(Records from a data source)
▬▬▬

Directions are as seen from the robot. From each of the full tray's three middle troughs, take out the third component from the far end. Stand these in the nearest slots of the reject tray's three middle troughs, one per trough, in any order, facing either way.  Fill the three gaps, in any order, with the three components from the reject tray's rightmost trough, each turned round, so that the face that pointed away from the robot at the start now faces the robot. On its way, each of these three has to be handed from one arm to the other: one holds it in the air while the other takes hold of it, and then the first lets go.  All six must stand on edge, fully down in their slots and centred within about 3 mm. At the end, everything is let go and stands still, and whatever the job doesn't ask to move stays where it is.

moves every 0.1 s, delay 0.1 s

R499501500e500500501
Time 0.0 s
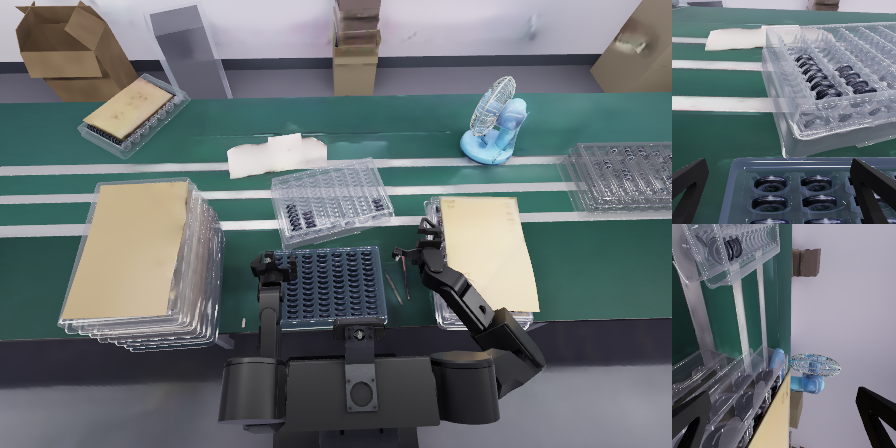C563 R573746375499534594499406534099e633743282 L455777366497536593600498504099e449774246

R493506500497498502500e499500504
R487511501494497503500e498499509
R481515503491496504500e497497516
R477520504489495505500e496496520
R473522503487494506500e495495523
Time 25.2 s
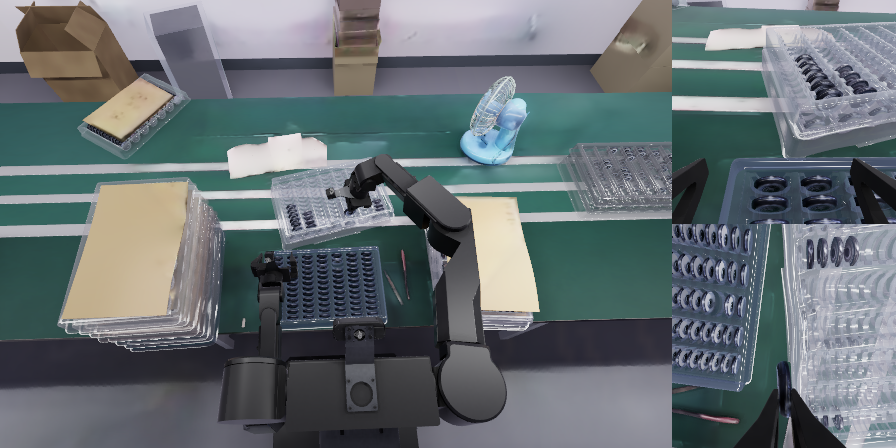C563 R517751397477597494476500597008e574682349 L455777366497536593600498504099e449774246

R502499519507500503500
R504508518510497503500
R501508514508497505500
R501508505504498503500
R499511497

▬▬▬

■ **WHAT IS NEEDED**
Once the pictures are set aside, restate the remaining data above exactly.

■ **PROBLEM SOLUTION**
Directions are as seen from the robot. From each of the full tray's three middle troughs, take out the third component from the far end. Stand these in the nearest slots of the reject tray's three middle troughs, one per trough, in any order, facing either way.  Fill the three gaps, in any order, with the three components from the reject tray's rightmost trough, each turned round, so that the face that pointed away from the robot at the start now faces the robot. On its way, each of these three has to be handed from one arm to the other: one holds it in the air while the other takes hold of it, and then the first lets go.  All six must stand on edge, fully down in their slots and centred within about 3 mm. At the end, everything is let go and stands still, and whatever the job doesn't ask to move stays where it is.

moves every 0.1 s, delay 0.1 s

R499501500e500500501
Time 0.0 s
C563 R573746375499534594499406534099e633743282 L455777366497536593600498504099e449774246

R493506500497498502500e499500504
R487511501494497503500e498499509
R481515503491496504500e497497516
R477520504489495505500e496496520
R473522503487494506500e495495523
Time 25.2 s
C563 R517751397477597494476500597008e574682349 L455777366497536593600498504099e449774246

R502499519507500503500
R504508518510497503500
R501508514508497505500
R501508505504498503500
R499511497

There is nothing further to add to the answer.